Mortgage servicers will have to manually process millions of credit reports, pay stubs and home appraisals to carry out loan modifications in accordance with the plan, Mortgage Bankers Association President John A. Courson wrote in a letter to Treasury Secretary Timothy Geithner and Housing Secretary Shaun Donovan.

Mortgage servicers will also have to erect automated systems to screen applicants for program eligibility, he said.

"Neither the quantity of work required by the proposed refinance and loan modification plans or the time to implement them should be underestimated," Courson wrote. "MBA wants the government and borrowers to have realistic expectations of how quickly all of the loans eligible under the program can be identified and processed."

The Obama administration said its plan to stabilize the housing market, unveiled last week, could help as many as 7 million to 9 million homeowners. The plan would allow homeowners who owe more than 80% of the value of their homes to refinance into lower-interest mortgages. The government would also provide generous incentives for mortgage servicers to modify loans for certain at-risk borrowers, and pay up to $1,000 a year for five years to borrowers who stay current on their modified loans.

Lenders will have to reduce interest rates on mortgages such that borrowers' monthly payments are no greater than 38% of their income. Then, the government will partially fund further reductions in interest rates to bring the debt-to-income ratio down to 31%.

More details about the plan and borrower eligibility are scheduled for release on March 4.

In its letter to Geithner and Donovan, the mortgage bankers trade group enumerated several suggestions to improve the plan. It argued that the administration should expand eligibility for the refinancing program. Currently, only borrowers with loan-to-value ratios below 105% who have mortgages backed by Fannie Mae (FNM) and Freddie Mac (FRE) would qualify. The trade group wants the loan-to-value cap abolished and also wants the administration to help borrowers whose mortgages aren't backed by Fannie Mae and Freddie Mac to access current lower market rates.

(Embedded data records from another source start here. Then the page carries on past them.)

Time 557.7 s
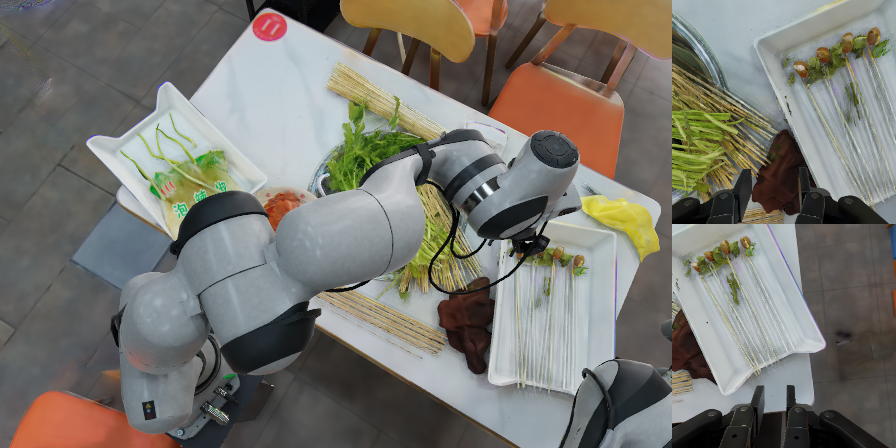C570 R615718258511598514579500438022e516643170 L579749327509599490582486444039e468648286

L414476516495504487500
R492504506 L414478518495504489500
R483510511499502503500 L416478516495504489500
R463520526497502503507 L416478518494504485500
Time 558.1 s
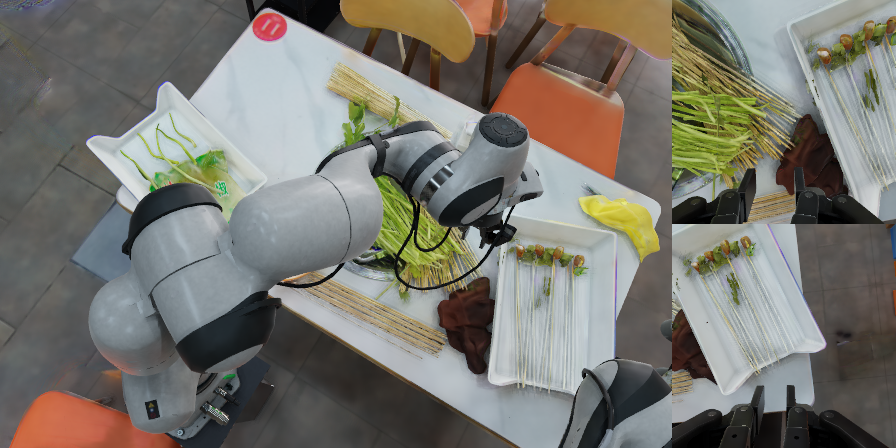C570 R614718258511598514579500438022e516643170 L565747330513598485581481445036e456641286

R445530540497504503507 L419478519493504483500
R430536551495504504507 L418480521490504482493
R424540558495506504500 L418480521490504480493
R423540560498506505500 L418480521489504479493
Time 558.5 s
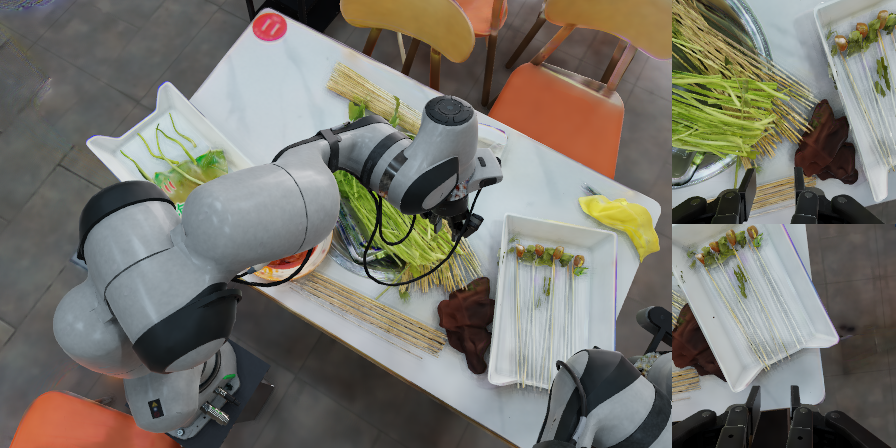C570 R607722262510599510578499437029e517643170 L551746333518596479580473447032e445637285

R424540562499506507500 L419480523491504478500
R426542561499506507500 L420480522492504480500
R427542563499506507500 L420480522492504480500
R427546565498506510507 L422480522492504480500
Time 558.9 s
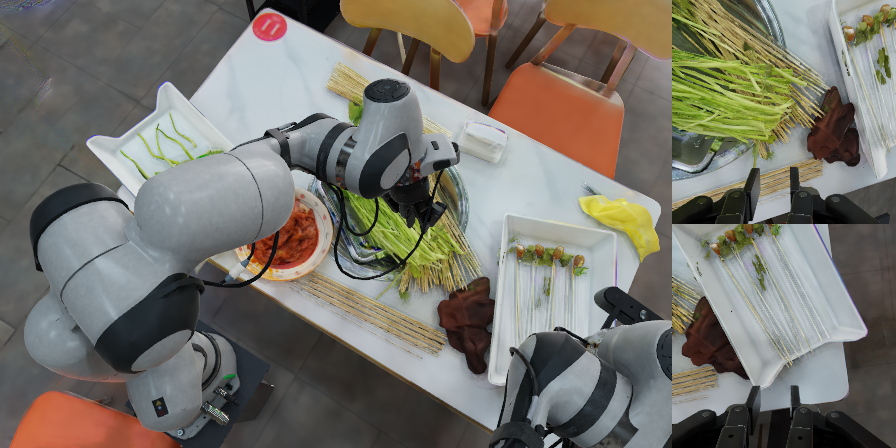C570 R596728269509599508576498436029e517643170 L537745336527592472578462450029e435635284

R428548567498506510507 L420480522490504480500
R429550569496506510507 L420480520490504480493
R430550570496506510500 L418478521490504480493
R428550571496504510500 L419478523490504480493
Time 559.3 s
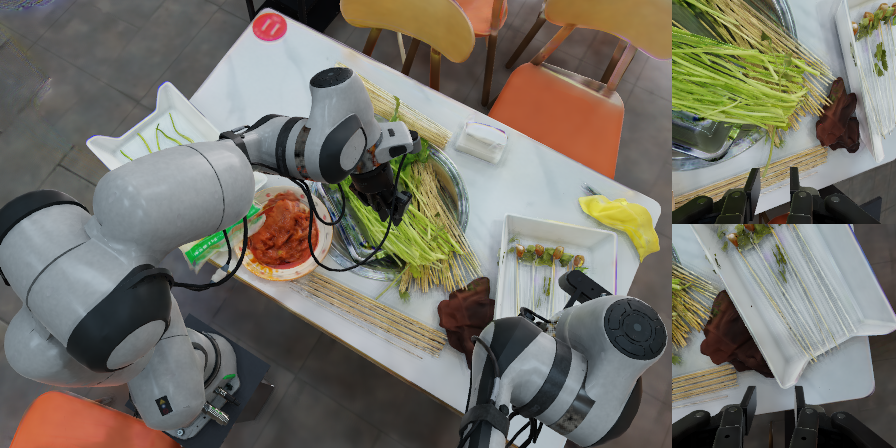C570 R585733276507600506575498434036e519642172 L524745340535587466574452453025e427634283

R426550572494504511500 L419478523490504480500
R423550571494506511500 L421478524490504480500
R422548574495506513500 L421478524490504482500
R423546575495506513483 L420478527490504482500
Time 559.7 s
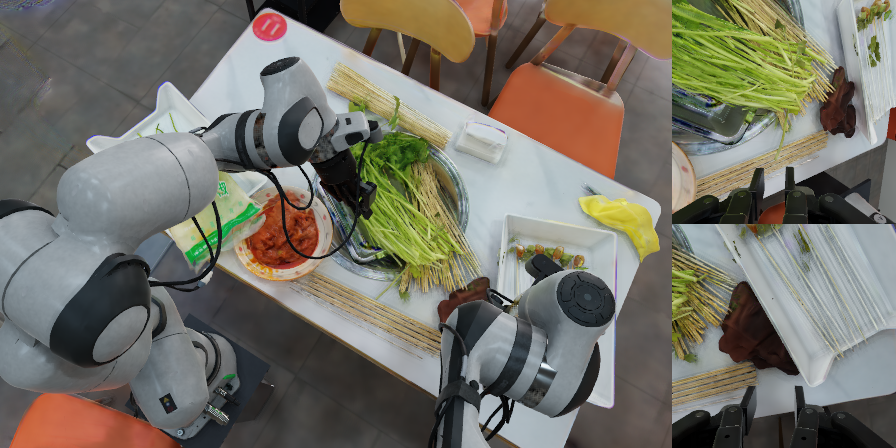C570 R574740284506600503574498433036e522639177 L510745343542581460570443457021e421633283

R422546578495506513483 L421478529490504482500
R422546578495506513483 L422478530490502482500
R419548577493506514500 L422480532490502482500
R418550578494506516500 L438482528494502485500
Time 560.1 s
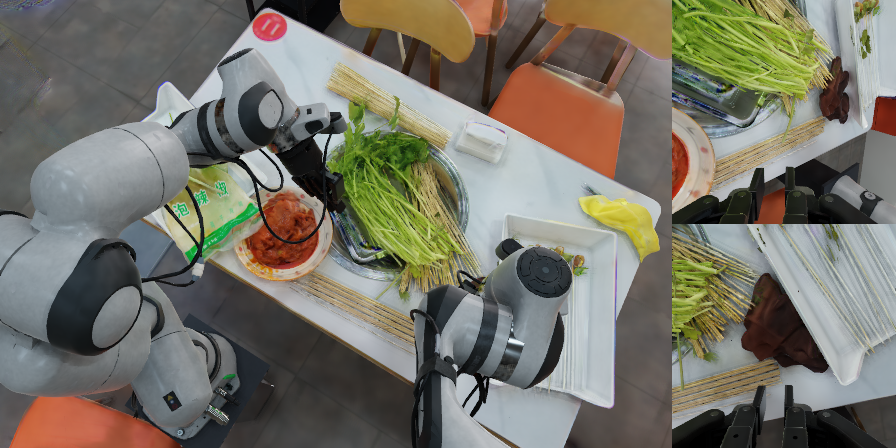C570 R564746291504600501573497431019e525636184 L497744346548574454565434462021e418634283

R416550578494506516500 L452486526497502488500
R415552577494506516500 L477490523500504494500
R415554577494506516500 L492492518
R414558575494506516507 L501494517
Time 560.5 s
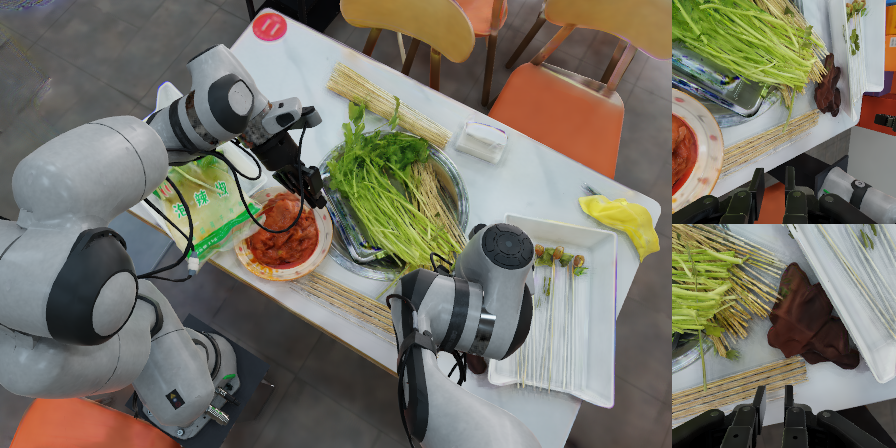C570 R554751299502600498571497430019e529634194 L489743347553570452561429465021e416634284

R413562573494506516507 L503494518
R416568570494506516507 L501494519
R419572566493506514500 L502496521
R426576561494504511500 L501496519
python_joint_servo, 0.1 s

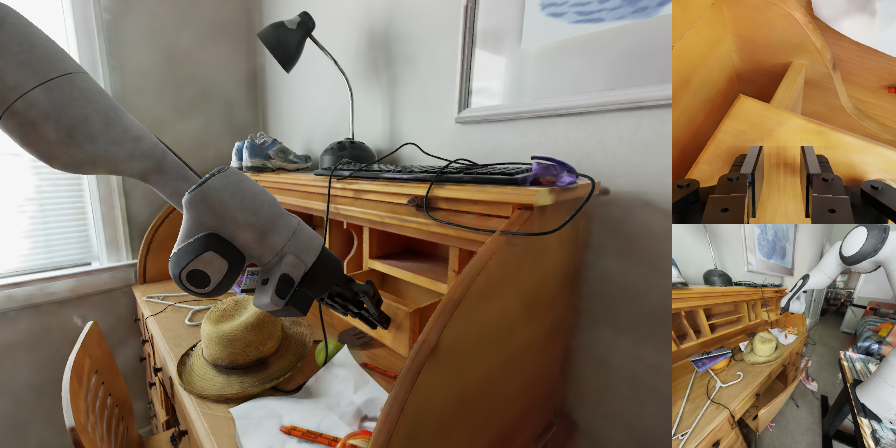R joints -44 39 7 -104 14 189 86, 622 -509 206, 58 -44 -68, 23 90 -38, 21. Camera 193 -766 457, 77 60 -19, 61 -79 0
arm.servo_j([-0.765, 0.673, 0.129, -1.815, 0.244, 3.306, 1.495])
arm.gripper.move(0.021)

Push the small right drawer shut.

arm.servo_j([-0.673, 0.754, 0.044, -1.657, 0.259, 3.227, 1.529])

The trade group also argued that the administration clarify that the largest loans backed by the government-sponsored enterprises should qualify for loan modifications.

It pushed for statutory changes included in legislation pending before the U.S. House aimed at easing the modification of mortgages insured by the Federal Housing Administration, the Veterans Administration and the Department of Agriculture.

Under the legislation, mortgage servicers would be allowed to assign loans intended for modification to the government in order to avoid the costs associated with buying loans already packaged into Ginnie Mae securities.

The government would also pay partial claims to investors in mortgages insured by those agencies that have been modified. The legislation could hit the House floor as soon as Thursday.